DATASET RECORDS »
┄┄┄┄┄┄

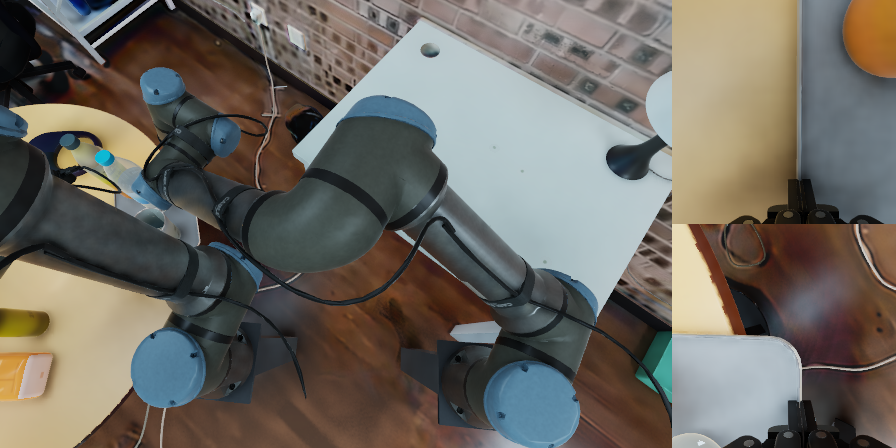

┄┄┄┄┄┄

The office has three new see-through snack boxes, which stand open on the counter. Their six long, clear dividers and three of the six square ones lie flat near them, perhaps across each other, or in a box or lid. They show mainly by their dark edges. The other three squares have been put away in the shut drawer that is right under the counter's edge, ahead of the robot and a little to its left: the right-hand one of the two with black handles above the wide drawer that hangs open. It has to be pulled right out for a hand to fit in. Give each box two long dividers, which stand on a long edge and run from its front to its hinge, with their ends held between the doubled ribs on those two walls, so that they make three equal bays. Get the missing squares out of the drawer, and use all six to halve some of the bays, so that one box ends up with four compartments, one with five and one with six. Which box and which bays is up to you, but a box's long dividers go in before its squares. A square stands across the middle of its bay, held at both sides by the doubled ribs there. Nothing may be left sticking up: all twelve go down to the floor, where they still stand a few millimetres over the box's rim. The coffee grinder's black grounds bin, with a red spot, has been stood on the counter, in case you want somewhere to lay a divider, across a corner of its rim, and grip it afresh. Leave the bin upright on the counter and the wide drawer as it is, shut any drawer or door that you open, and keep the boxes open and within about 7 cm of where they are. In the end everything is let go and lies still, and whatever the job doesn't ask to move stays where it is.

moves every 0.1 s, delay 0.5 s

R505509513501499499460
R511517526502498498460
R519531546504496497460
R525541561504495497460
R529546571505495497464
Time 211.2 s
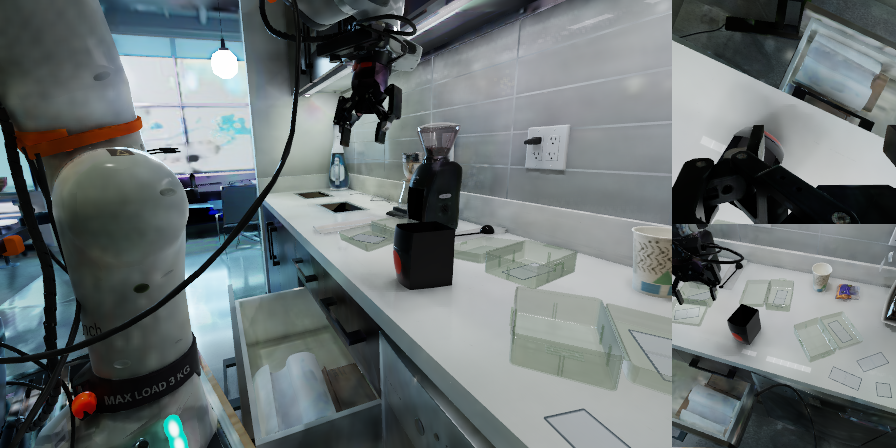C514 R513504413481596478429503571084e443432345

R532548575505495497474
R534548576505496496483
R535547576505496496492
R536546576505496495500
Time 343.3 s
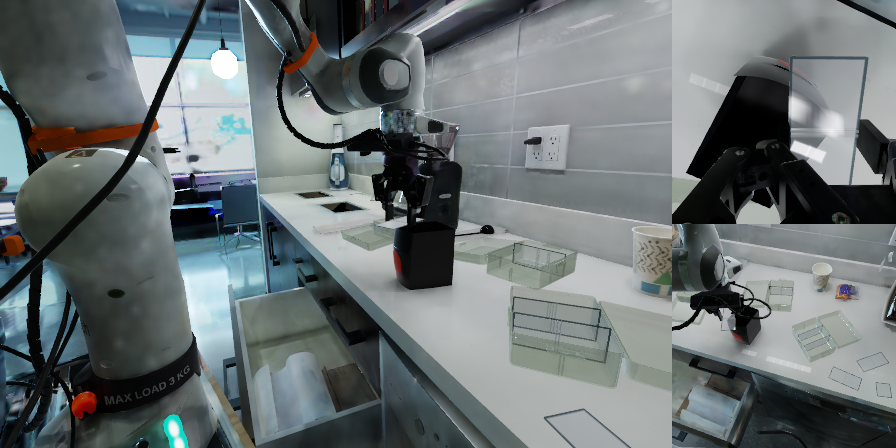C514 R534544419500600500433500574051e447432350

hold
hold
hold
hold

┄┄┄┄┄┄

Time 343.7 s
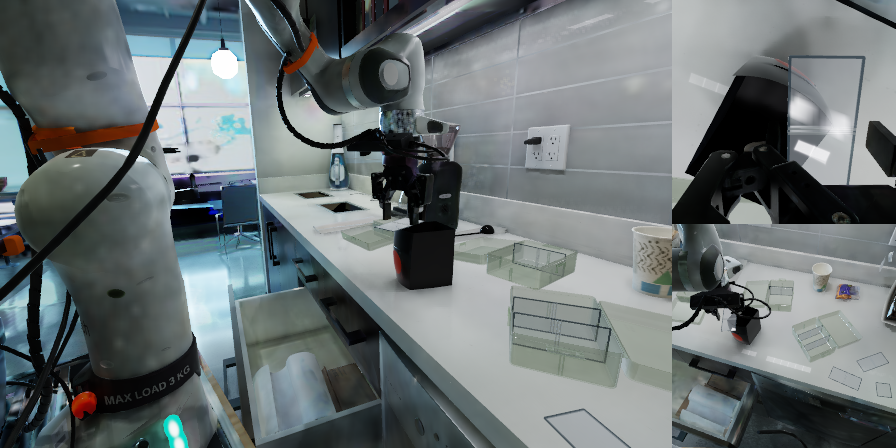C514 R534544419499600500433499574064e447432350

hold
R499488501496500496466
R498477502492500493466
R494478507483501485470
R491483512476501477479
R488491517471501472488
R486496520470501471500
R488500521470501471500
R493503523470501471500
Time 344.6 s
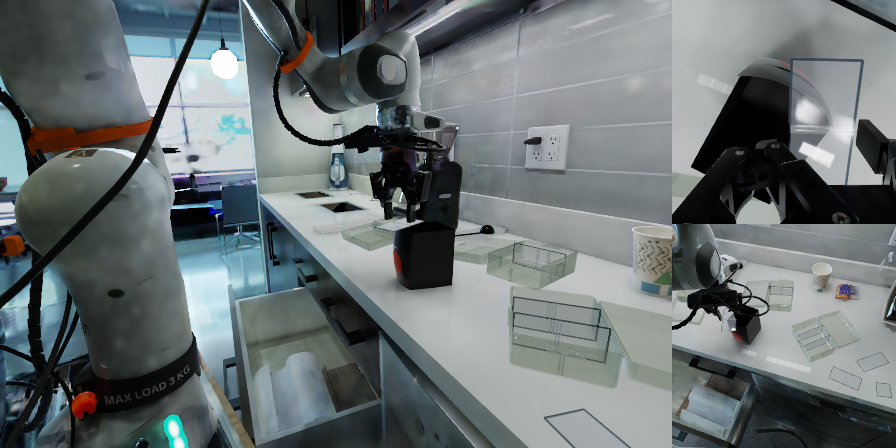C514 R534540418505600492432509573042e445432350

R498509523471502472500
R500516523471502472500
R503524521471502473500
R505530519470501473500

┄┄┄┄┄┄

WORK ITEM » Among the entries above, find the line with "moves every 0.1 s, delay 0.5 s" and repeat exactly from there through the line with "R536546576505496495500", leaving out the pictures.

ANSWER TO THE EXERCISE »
moves every 0.1 s, delay 0.5 s

R505509513501499499460
R511517526502498498460
R519531546504496497460
R525541561504495497460
R529546571505495497464
Time 211.2 s
C514 R513504413481596478429503571084e443432345

R532548575505495497474
R534548576505496496483
R535547576505496496492
R536546576505496495500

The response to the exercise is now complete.